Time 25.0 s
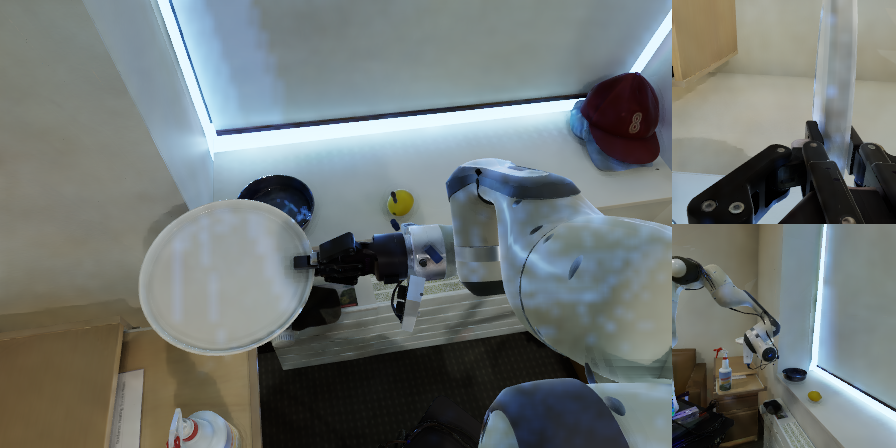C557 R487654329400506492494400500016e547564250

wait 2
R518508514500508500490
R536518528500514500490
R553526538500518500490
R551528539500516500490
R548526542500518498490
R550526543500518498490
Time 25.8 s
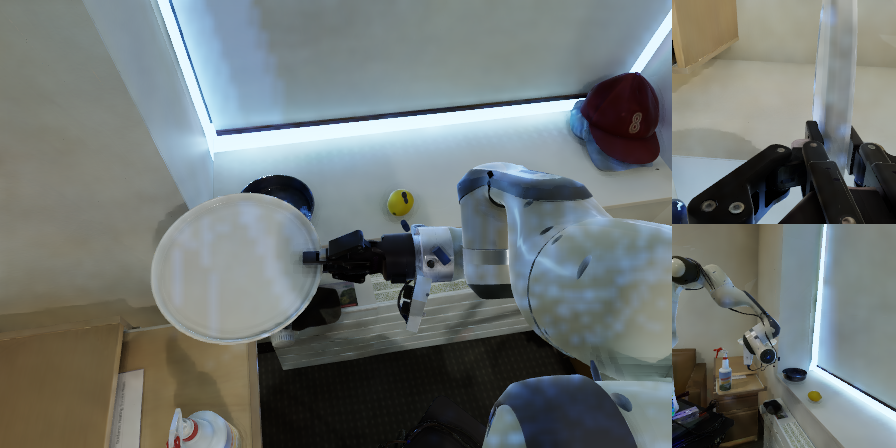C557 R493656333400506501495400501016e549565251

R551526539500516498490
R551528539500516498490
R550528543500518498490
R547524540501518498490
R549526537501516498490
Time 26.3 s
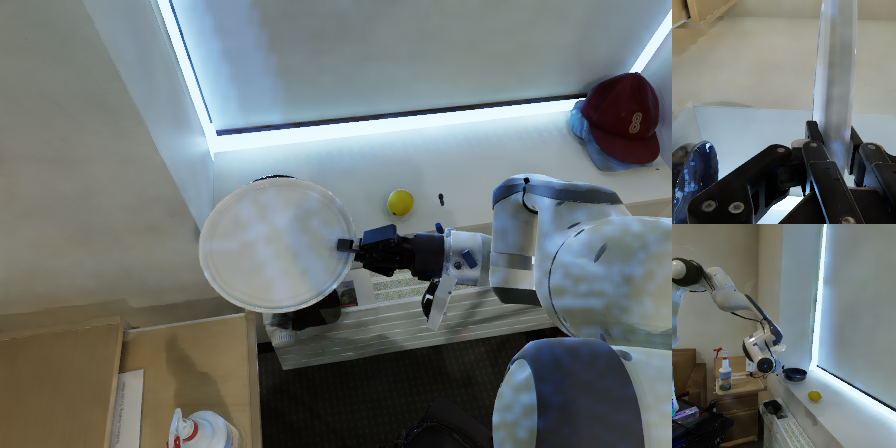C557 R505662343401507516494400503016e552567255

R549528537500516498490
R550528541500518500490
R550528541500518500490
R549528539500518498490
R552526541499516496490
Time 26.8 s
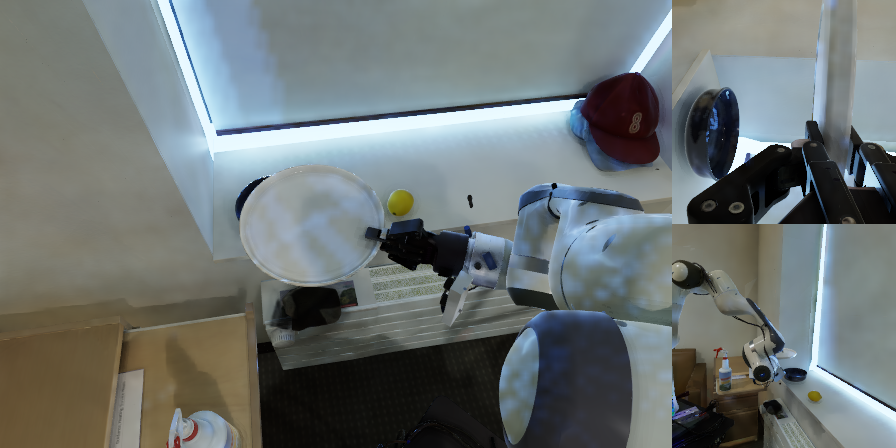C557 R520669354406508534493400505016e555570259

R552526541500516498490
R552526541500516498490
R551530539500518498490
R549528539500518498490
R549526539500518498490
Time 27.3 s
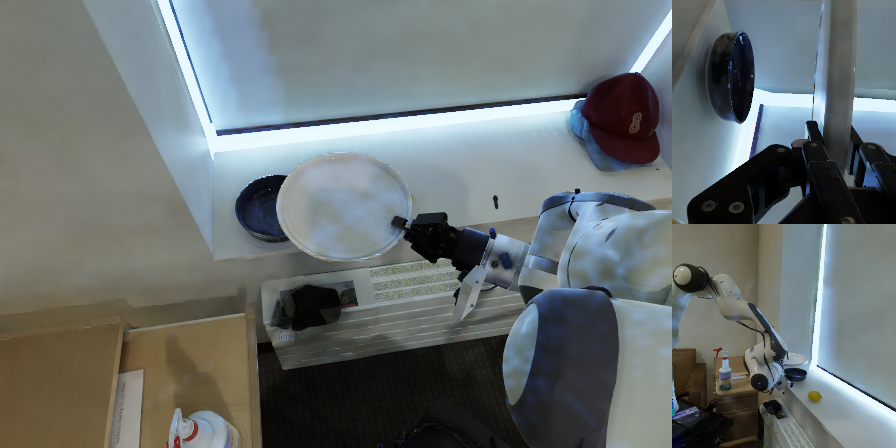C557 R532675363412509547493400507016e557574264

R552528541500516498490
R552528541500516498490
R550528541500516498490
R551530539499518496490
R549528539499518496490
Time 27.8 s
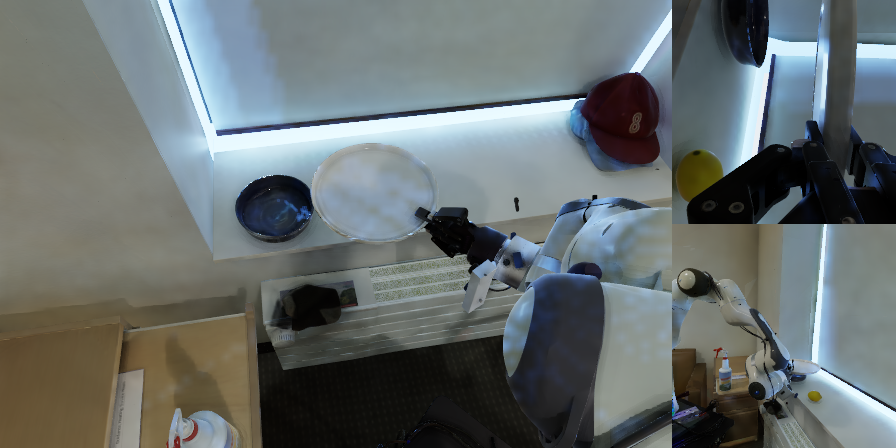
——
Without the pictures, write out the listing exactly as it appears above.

Time 25.0 s
C557 R487654329400506492494400500016e547564250

wait 2
R518508514500508500490
R536518528500514500490
R553526538500518500490
R551528539500516500490
R548526542500518498490
R550526543500518498490
Time 25.8 s
C557 R493656333400506501495400501016e549565251

R551526539500516498490
R551528539500516498490
R550528543500518498490
R547524540501518498490
R549526537501516498490
Time 26.3 s
C557 R505662343401507516494400503016e552567255

R549528537500516498490
R550528541500518500490
R550528541500518500490
R549528539500518498490
R552526541499516496490
Time 26.8 s
C557 R520669354406508534493400505016e555570259

R552526541500516498490
R552526541500516498490
R551530539500518498490
R549528539500518498490
R549526539500518498490
Time 27.3 s
C557 R532675363412509547493400507016e557574264

R552528541500516498490
R552528541500516498490
R550528541500516498490
R551530539499518496490
R549528539499518496490
Time 27.8 s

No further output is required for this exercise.